The key to this is to get people out of their cars and onto the pavement, an objective that is undermined completely by outlets that enable transactions and the consumption of purchases from a mobile, air-conditioned box.


Drive-thrus are exclusive, in the worst sense. For example, anybody can use a traditional coffee shop, even if to do so requires parking their car. Using a drive-thru coffee shop as a pedestrian can be a far less pleasant experience. They tend to be positioned at the edge of towns, usually on a main road or a roundabout that is unpleasant to access on foot; once there, pedestrians are left in no doubt that the facilities have not been designed for them – even if they live within a few moments walk.
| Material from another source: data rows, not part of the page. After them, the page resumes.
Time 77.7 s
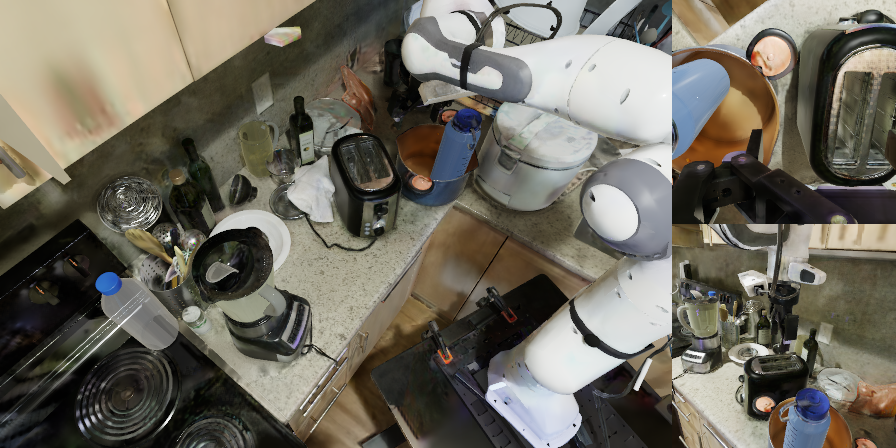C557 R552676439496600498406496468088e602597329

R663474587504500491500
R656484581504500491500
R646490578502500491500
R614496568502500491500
Drive-thrus are also selfish. They take up more space than conventional branches, due to the requirement for people to queue in cars, then park up afterwards. For a country where people complain about every green space being built upon, drive-thru facilities are surely wasteful.


Perhaps worse, drive-thrus inconvenience the many people who don’t use them. There is a roundabout in my town which is home to three drive-thru facilities – a coffee shop and two fast food chains – that is the source of frequent traffic jams and tailbacks.


People who are trying to get somewhere are frequently held up by customers waiting to get into drive-thrus. Those in the queues must surely find their blood pressure rising, before they even get hold of their burgers.


That argument links to the widespread public health crisis that has swept the UK. We all need to be more active and, as all of the above arguments highlight, drive-thrus encourage the exact opposite of activity.


If there is a time and a place for drive-thrus, it is limited. The US is generally seen as the home of the drive-thru, and for good reason. It is an enormous country where residents nearly all need cars to go about their daily lives.


But even there, simple arguments like size and distance are too basic to explain the development of drive-thrus. The more complex truth is that the country’s zoning laws, which make it difficult to build stores and restaurants in residential areas, and its rapid growth and development in the early 20th century – the golden years of the automobile – are behind the US love of the drive-thru. With increased congestion and pollution, and a growing focus on the environment, the US would surely evolve in a different way if its growth were happening now.


The UK, indeed most of Western Europe, is populated with more compact and accessible towns that offer far better public transport options than most of the US. Drive-thrus are not needed here.


In 21st century Britain drive-thrus are an anachronism. Worse, they are not ever our anachronism.